Kansas City-born Mrs. Giordano studied speech therapy at the University of Missouri before heading east to do her master's at Emerson College in Boston. She did a two-year internship at Boston Children's Hospital and worked at the New York League for the Hard of Hearing, where she featured in a CBS 60 Minutes segment on cochlear implants for children. She moved to St. Luke's Roosevelt Hospital in New York as a consultant for medically fragile and globally physically-handicapped children.

She worked briefly at Long Island College Hospital, then as an assistant professor at Queen's College supervising its graduate therapy clinic, before life brought her to Bermuda. Mary had a special reason to be drawn to the field, because she had speech and language difficulties as a child

"No one could understand me as a three and four year old. I didn't really get my speech resolved until I was in fourth grade. I was teased terribly, so I really understand the problem.

"In every place I worked, people took a lot of time to train me. Now we get some referrals from Boston Children's Hospital, because that's where I started. Children with cerebral palsy, or other global developmental delays, who are just not speaking at all. They benefit from using pictures to communicate, and that's an area of expertise at Boston Children's. The children go to the communication enhancement centre there, and then because the hospital staff know I am here, they refer some of the children to me for more of the in-depth evaluation that they can't do there in an hour and a half."

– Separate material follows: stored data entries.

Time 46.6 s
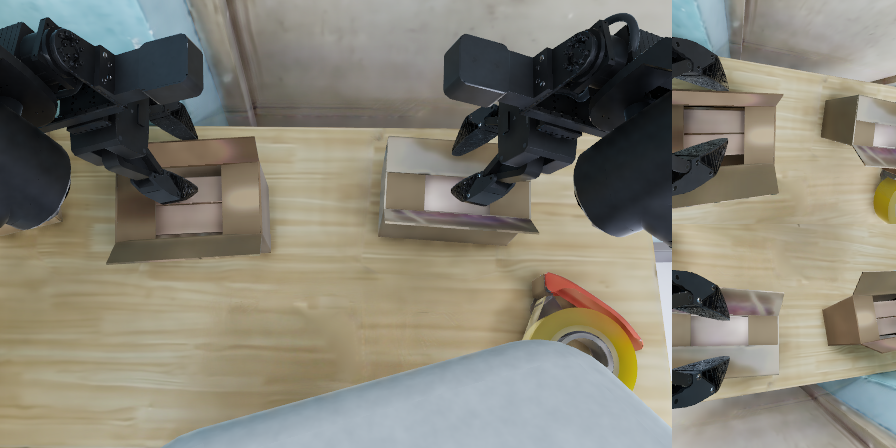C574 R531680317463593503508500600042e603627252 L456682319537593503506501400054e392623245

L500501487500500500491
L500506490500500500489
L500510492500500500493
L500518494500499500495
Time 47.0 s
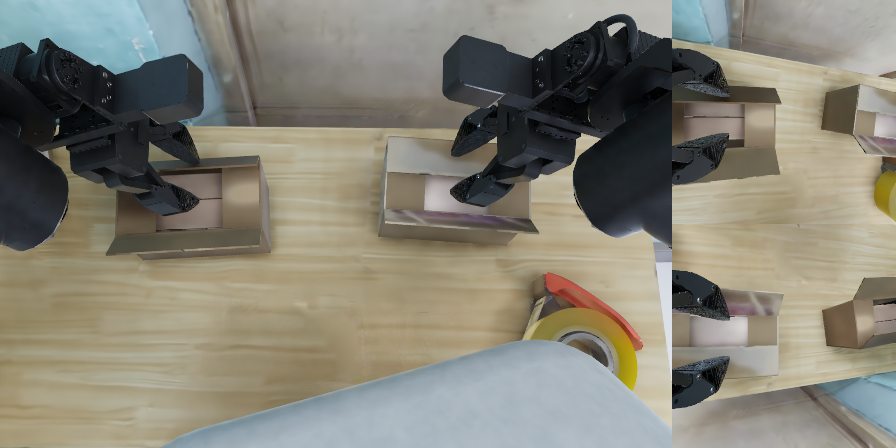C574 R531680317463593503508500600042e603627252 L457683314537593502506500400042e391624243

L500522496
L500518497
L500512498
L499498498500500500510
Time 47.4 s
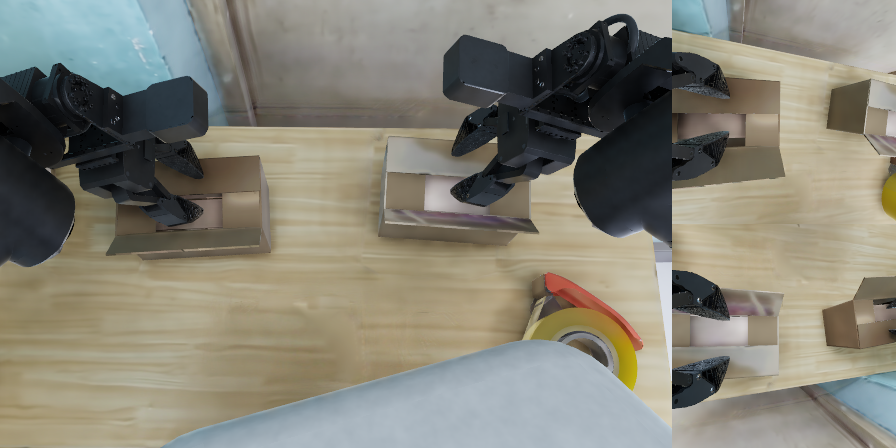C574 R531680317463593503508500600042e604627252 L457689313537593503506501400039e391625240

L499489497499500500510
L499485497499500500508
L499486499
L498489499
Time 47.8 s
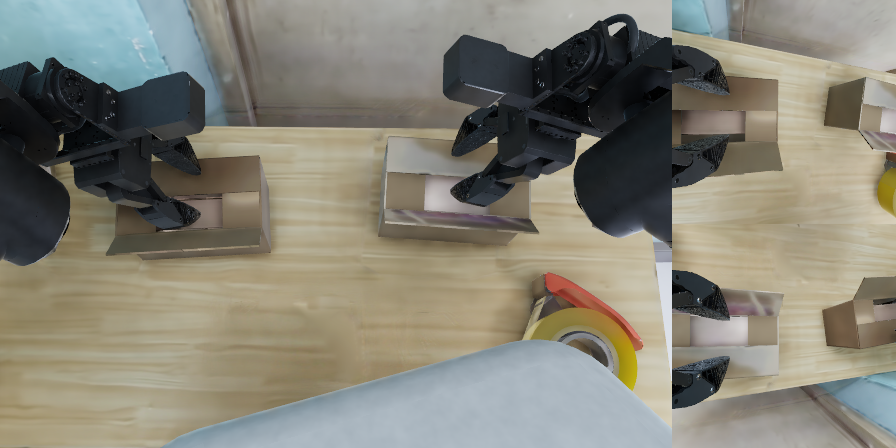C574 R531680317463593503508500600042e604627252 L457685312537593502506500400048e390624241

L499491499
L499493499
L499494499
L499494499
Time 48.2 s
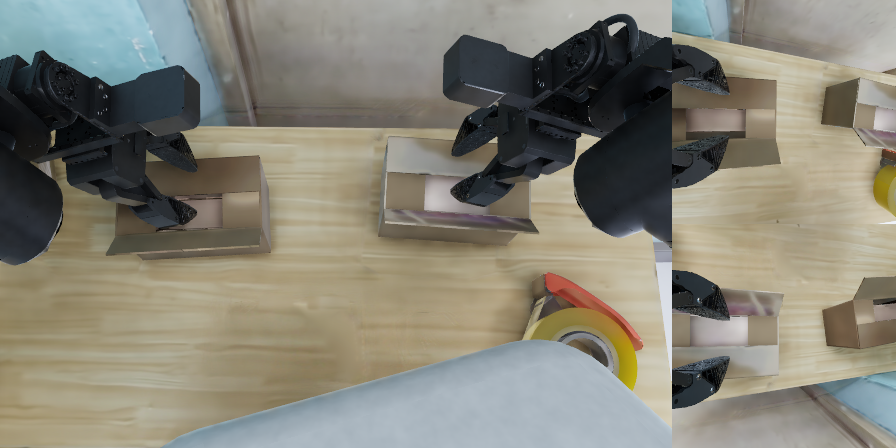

Crystal Burgess, the newest arrival, was a colleague of Angela Fubler's at the Ministry of Education. She was a guidance counsellor after graduation and they worked together on a project a year ago.

"Angela was very familiar with my background and training, which included work on programmes at St. Brendan's and the Women's Resource Centre, and some part-time research at the National Drug Commission. After some discussion, she thought that my expertise would fit well with the Bercon philosophy, and that I could supplement many of the services they were trying to provide. My actual title is Programme Development Manager."

CRYSTAL has a bachelor's degree in Sociology from the University of Maryland and a master's degree in Social Work from Howard University. Her field of practice is mental health, but her specialisation is children and families. She develops the programmes that are supplemental to Bercon's speech and language and educational therapy components.

"We are looking at anger management, which is such a huge issue now. We are starting a course, a pilot programme, on April 17, and it will run for eight sessions until June 5.

"Many people may think that anger management courses are always crisis-oriented and reactive, but this programme is meant to be proactive and preventative. Parents may want children to have the coping skills to deal with conflict.

"Most programmes concentrate only on the children, but our course will run concurrent sessions with the children and the parents, or some appropriate adult representative. So the care-givers and the children will learn the same skills at the same time. We want to start with small groups, so we will start with six to eight children, and their parents or care-givers.

"Depending on the feedback from the community, we want to develop a Life Skills programme. There seems to be a great need for that type of training. It's on the back-burner just now, but I would like to develop that.

"On a micro level, I do help with individual cases. If there are issues we can't address, we will refer the family to outside agencies, both private and public. Most of the children I work with are in the ten- to 15-year age range."

Crystal is a voracious reader, and is currently working on another master's degree. In the world of educational consulting, it seems that learning never ends.